One-Pot Creamy Cajun Chicken Pasta uses pantry staples to make a complete dinner with less cleanup! Spicy cajun seasoning can be made with what’s in your pantry and the spice level is customizable.
- 1 lb chicken breasts, cut into chunks
- 2 tablespoons cajun seasoning
- 2 tablespoons olive oil
- 1 medium-large yellow onion, diced
- 8 ounces short pasta, such as rotini or penne
- 1 15oz can fire roasted diced tomatoes
- 1 15oz can chicken broth
- 4 ounces cream cheese
- 4 green onions, thinly sliced
- Toss chicken breast cubes with cajun seasoning.
- Heat a large deep skillet or dutch oven over medium-high heat with the olive oil. When hot, add the chicken to brown on all sides. The chicken does not need to be cooked through at this time.
- Add the onion and sauté for about 3 minutes until soft. Add the pasta, diced tomatoes, and broth. Scrape any bits off the bottom and stir everything together. Cover with a lid and bring to a boil.
- Once boiling, reduce heat to medium low to bring it to a simmer. Cook for about 10 minutes until the pasta is cooked. Stir every couple of minutes to make sure nothing sticks to the bottom.

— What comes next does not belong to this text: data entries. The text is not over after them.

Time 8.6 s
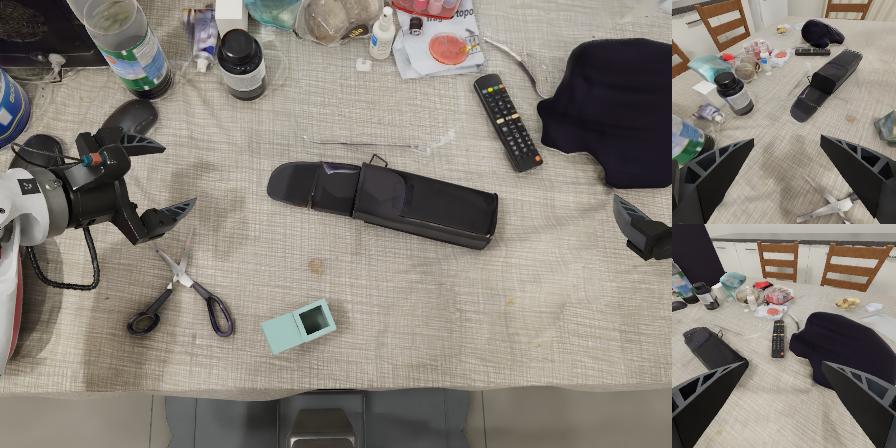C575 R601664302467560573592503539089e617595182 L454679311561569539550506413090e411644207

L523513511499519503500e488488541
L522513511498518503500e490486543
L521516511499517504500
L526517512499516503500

- Once pasta is cooked, stir in the cream cheese and top with the sliced green onions.
- Serve and enjoy!
Cajun Seasoning – You can buy a blend or make your own using this recipe. Creole seasoning can be substituted, but it will be less spicy. If you don’t like spice, you can use less of the cajun seasoning, make your own blend with less cayenne pepper, or use Creole seasoning.
Fire Roasted Diced Tomatoes – Regular diced tomatoes can be substituted.
Leftovers – Leftovers can be stored in an airtight container in the fridge for up to 5 days.